Study design and data resource
We conducted an ecological study using secondary open data published as government statistics for 2010, 2013, and 2016 by prefecture. The data used for analysis were LE, three measures of HLE, population by age, number of deaths, and the number of unhealthy people. Values of HLEs and LE were obtained from the “Healthy Life Report from Japan.”3 All other variables were derived from the government statistics website, “e-Stat.”15 The population by age was derived from the population census for 2010, and population estimates for 2013 and 2016. The number of deaths was derived from official vital statistics. There are three measures of unhealthy people for each HLE (Additional file 1). The people who answered “Yes” to the question “Do health problems currently affect your daily life in some way? (Yes/No)” for DFLE-AL, and the people who answered “Not very good” or “Not good” to the question “What is your current state of health?” on a 5-point scale rating (not good–very good) for LE-SH, were regarded as unhealthy. The data for these two questions were derived from a comprehensive survey of living conditions.16 In DFLE-CN, people requiring long-term care (level 2 or higher) were determined to be unhealthy in a survey of long-term care benefit expenses.17 In the analysis, these variables were converted to the following rates or ratios: aging rate, mortality, and proportion of unhealthy people.
LE and three measures of HLE were used as outcome variables.
The proportion of unhealthy people was used as the main predictor. In this paper, we defined the proportion of unhealthy people for each HLE as the restriction rate for DFLE-AL, the subjective unhealthy rate for LE-SH, and the care need rate for DFLE-CN. The restriction rate and the subjective unhealthy rate were calculated by dividing the number of unhealthy people in the self-administered questionnaire by the number of respondents in each survey. The care need rate was calculated by dividing the number of persons requiring long-term care (level 2 or higher) by the number of persons aged ≥40 years who were eligible for long-term care insurance.

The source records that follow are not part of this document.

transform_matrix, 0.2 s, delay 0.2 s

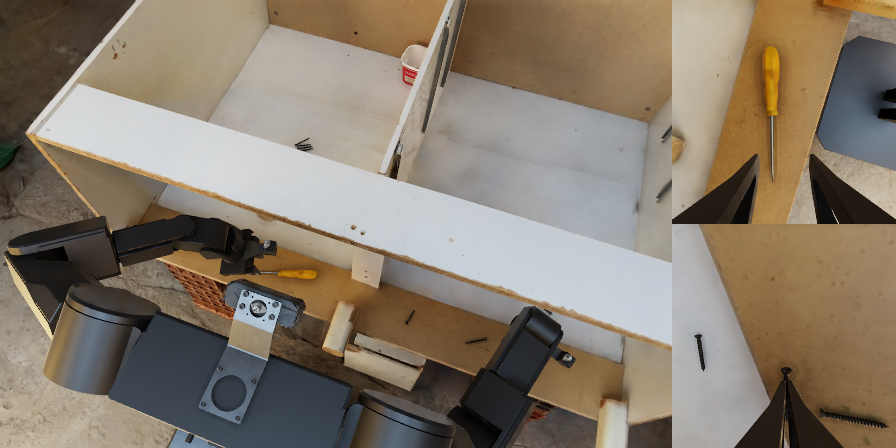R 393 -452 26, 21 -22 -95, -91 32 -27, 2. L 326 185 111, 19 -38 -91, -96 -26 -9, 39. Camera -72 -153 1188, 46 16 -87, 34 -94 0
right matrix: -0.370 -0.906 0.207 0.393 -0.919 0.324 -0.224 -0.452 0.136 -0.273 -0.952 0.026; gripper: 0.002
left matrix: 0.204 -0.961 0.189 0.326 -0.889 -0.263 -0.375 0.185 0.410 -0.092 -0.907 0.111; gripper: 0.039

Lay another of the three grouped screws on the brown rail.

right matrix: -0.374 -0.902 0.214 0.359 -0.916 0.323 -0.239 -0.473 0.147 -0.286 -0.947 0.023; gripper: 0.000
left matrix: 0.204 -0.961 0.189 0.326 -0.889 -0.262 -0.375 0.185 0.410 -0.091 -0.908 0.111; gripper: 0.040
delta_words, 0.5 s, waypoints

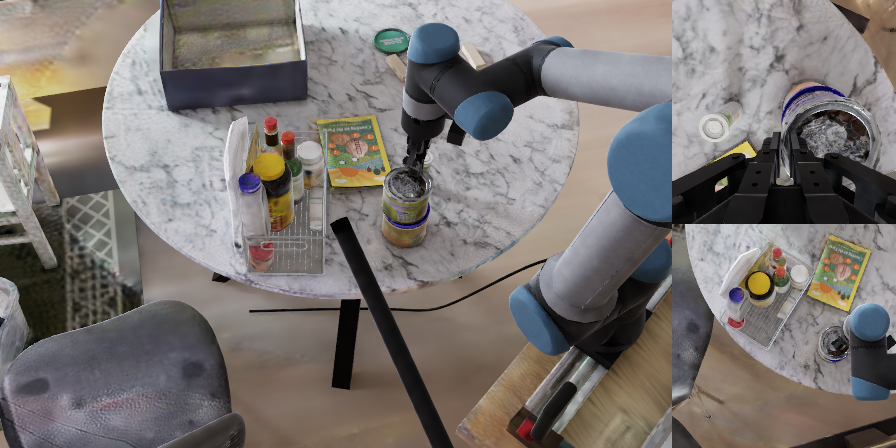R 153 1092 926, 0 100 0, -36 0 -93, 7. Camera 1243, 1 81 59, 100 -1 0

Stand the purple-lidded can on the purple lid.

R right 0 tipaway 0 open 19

Mortality, aging rate, and data year were used as the other predictor variables. Mortality was calculated by dividing the number of deaths by the total population. Aging rate was calculated by dividing the population aged ≥65 years by the total population. Data year was used after converting from 1 to 3 in the order of 2010, 2013, and 2016. To assist with interpretation, all variables except data year were expressed in “per 1000 persons.”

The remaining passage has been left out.